The decade-long rally in home prices could end when the Fed wraps up its tightening cycle, Robert Shiller said.
He told CNBC that earlier rate hikes pushed people to buy homes before borrowing costs rose even further.
“So that’s been a positive influence on the market, but it’s coming to an end.”
More than 10 years of home price gains could soon come to a close once the Federal Reserve’s tightening cycle ends, Yale economist Robert Shiller told CNBC.
That’s as the past year’s Fed rate hikes boosted mortgage rates, keeping existing homes off the market, but also adding to homebuyer demand, Shiller said Thursday.
“I think the fear of interest rate increases has influenced people’s thinking,” he said. “It’s not just homeowners. It’s new buyers who wanted to get in before the interest rates went up even more. They wanted to lock in. So that’s been a positive influence on the market, but it’s coming to an end.”
He acknowledged “unusual behavior” over the last six months in the index that he co-founded with economist Karl Case.

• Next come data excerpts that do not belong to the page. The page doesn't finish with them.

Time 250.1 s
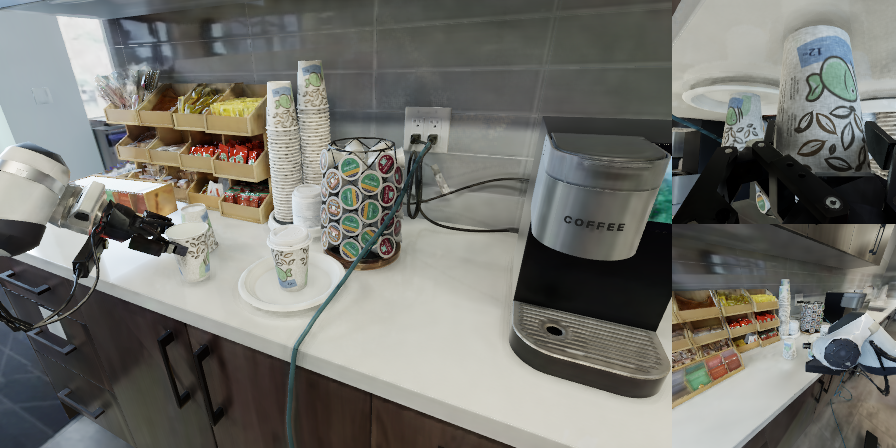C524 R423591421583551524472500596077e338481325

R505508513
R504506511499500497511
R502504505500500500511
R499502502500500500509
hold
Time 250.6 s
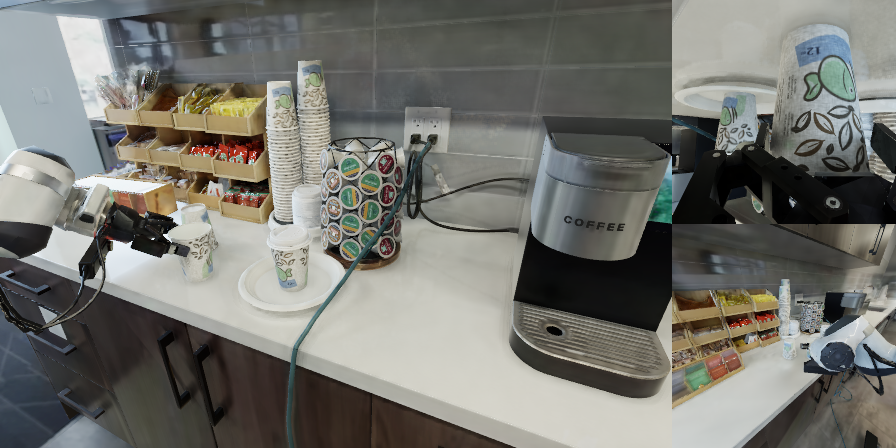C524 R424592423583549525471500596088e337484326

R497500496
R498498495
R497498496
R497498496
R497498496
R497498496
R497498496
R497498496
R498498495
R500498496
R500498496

The housing market retreated, then began to go back up, Shiller pointed out, saying “people don’t know what to make of the ‘what is the Fed going to do?’ situation.”

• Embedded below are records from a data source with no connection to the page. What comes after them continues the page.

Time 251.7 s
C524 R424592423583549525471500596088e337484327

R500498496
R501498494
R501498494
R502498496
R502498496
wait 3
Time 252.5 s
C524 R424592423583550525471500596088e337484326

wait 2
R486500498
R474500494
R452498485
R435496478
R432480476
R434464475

That contrasted with the housing market’s traditional reputation for being more easily predictable, he added, especially after more than 10 years of steady home price gains that investors assumed would continue.
“But it may be coming to an end with the end of this interest-rate-rising cycle,” Shiller said.
His view runs counter to others on Wall Street who see the end of Fed rate hikes as bullish for home prices as borrowing costs moderate and bring back more demand.
For example, real-estate forecaster Barry Habib recently said that an upcoming slowdown would be enough to prompt interest rate cuts, easing mortgages and causing prices to rise 3% to 7% over the next few years.
But Ritholtz Wealth Management CIO Barry Ritholtz echoed Shiller’s view, saying rate cuts would actually bring housing costs down as higher rates have constrained housing supply.
Meanwhile, the Fed meets next week, and markets widely expect another quarter-point increase, which could be the last one of the current hiking cycle.
As the latest consumer price and producer prices have shown inflation cooling more than expected, Wall Street has started to abandon forecasts for additional rate hikes later this year.